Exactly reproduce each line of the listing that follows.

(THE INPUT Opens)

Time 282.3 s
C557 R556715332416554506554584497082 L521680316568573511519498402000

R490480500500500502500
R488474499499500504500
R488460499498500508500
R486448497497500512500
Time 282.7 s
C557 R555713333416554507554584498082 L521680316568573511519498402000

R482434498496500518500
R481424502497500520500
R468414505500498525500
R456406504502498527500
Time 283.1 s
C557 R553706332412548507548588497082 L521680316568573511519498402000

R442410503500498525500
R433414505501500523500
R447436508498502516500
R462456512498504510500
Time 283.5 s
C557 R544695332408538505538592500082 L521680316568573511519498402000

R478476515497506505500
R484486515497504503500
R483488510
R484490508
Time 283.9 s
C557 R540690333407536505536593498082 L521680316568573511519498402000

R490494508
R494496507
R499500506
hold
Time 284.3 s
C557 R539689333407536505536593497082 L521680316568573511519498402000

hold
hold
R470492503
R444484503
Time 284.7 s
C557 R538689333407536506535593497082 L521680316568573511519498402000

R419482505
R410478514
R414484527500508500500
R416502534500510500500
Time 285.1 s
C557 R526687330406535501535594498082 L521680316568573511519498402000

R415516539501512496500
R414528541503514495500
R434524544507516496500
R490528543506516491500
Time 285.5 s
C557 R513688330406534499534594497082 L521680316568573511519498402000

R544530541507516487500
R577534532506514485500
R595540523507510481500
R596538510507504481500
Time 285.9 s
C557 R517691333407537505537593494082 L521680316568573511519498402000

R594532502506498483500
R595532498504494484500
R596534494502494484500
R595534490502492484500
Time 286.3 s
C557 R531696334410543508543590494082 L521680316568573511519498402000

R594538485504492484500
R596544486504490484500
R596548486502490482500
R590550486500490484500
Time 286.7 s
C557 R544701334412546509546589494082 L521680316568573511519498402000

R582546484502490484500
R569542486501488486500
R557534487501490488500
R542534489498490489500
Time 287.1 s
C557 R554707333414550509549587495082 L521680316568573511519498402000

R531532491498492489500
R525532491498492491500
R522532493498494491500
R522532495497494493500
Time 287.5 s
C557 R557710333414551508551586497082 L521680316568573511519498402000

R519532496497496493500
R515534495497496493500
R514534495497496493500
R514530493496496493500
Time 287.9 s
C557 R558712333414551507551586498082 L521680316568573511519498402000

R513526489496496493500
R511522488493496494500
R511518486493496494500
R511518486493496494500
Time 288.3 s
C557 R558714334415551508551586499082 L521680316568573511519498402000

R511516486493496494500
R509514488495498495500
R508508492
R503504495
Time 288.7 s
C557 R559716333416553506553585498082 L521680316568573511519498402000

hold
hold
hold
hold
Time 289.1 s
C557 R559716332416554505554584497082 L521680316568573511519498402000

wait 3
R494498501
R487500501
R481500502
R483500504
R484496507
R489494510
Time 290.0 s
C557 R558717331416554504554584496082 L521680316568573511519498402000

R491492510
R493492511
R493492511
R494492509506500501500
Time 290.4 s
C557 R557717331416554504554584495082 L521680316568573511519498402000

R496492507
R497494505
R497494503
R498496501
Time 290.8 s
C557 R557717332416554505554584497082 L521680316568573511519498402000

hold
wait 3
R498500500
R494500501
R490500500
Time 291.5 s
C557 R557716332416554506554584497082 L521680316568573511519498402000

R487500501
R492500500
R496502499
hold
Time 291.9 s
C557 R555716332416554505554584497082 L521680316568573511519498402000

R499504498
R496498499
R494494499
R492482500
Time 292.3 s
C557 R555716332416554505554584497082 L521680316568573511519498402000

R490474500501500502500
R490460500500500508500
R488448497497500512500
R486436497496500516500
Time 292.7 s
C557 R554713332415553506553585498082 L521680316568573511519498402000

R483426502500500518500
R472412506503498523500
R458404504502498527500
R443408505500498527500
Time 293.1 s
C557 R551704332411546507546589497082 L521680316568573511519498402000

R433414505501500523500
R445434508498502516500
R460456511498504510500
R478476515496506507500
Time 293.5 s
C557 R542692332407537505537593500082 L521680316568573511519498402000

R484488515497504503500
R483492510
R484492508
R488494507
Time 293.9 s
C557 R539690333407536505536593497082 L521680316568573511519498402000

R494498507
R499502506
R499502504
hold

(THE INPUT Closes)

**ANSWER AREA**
Time 282.3 s
C557 R556715332416554506554584497082 L521680316568573511519498402000

R490480500500500502500
R488474499499500504500
R488460499498500508500
R486448497497500512500
Time 282.7 s
C557 R555713333416554507554584498082 L521680316568573511519498402000

R482434498496500518500
R481424502497500520500
R468414505500498525500
R456406504502498527500
Time 283.1 s
C557 R553706332412548507548588497082 L521680316568573511519498402000

R442410503500498525500
R433414505501500523500
R447436508498502516500
R462456512498504510500
Time 283.5 s
C557 R544695332408538505538592500082 L521680316568573511519498402000

R478476515497506505500
R484486515497504503500
R483488510
R484490508
Time 283.9 s
C557 R540690333407536505536593498082 L521680316568573511519498402000

R490494508
R494496507
R499500506
hold
Time 284.3 s
C557 R539689333407536505536593497082 L521680316568573511519498402000

hold
hold
R470492503
R444484503
Time 284.7 s
C557 R538689333407536506535593497082 L521680316568573511519498402000

R419482505
R410478514
R414484527500508500500
R416502534500510500500
Time 285.1 s
C557 R526687330406535501535594498082 L521680316568573511519498402000

R415516539501512496500
R414528541503514495500
R434524544507516496500
R490528543506516491500
Time 285.5 s
C557 R513688330406534499534594497082 L521680316568573511519498402000

R544530541507516487500
R577534532506514485500
R595540523507510481500
R596538510507504481500
Time 285.9 s
C557 R517691333407537505537593494082 L521680316568573511519498402000

R594532502506498483500
R595532498504494484500
R596534494502494484500
R595534490502492484500
Time 286.3 s
C557 R531696334410543508543590494082 L521680316568573511519498402000

R594538485504492484500
R596544486504490484500
R596548486502490482500
R590550486500490484500
Time 286.7 s
C557 R544701334412546509546589494082 L521680316568573511519498402000

R582546484502490484500
R569542486501488486500
R557534487501490488500
R542534489498490489500
Time 287.1 s
C557 R554707333414550509549587495082 L521680316568573511519498402000

R531532491498492489500
R525532491498492491500
R522532493498494491500
R522532495497494493500
Time 287.5 s
C557 R557710333414551508551586497082 L521680316568573511519498402000

R519532496497496493500
R515534495497496493500
R514534495497496493500
R514530493496496493500
Time 287.9 s
C557 R558712333414551507551586498082 L521680316568573511519498402000

R513526489496496493500
R511522488493496494500
R511518486493496494500
R511518486493496494500
Time 288.3 s
C557 R558714334415551508551586499082 L521680316568573511519498402000

R511516486493496494500
R509514488495498495500
R508508492
R503504495
Time 288.7 s
C557 R559716333416553506553585498082 L521680316568573511519498402000

hold
hold
hold
hold
Time 289.1 s
C557 R559716332416554505554584497082 L521680316568573511519498402000

wait 3
R494498501
R487500501
R481500502
R483500504
R484496507
R489494510
Time 290.0 s
C557 R558717331416554504554584496082 L521680316568573511519498402000

R491492510
R493492511
R493492511
R494492509506500501500
Time 290.4 s
C557 R557717331416554504554584495082 L521680316568573511519498402000

R496492507
R497494505
R497494503
R498496501
Time 290.8 s
C557 R557717332416554505554584497082 L521680316568573511519498402000

hold
wait 3
R498500500
R494500501
R490500500
Time 291.5 s
C557 R557716332416554506554584497082 L521680316568573511519498402000

R487500501
R492500500
R496502499
hold
Time 291.9 s
C557 R555716332416554505554584497082 L521680316568573511519498402000

R499504498
R496498499
R494494499
R492482500
Time 292.3 s
C557 R555716332416554505554584497082 L521680316568573511519498402000

R490474500501500502500
R490460500500500508500
R488448497497500512500
R486436497496500516500
Time 292.7 s
C557 R554713332415553506553585498082 L521680316568573511519498402000

R483426502500500518500
R472412506503498523500
R458404504502498527500
R443408505500498527500
Time 293.1 s
C557 R551704332411546507546589497082 L521680316568573511519498402000

R433414505501500523500
R445434508498502516500
R460456511498504510500
R478476515496506507500
Time 293.5 s
C557 R542692332407537505537593500082 L521680316568573511519498402000

R484488515497504503500
R483492510
R484492508
R488494507
Time 293.9 s
C557 R539690333407536505536593497082 L521680316568573511519498402000

R494498507
R499502506
R499502504
hold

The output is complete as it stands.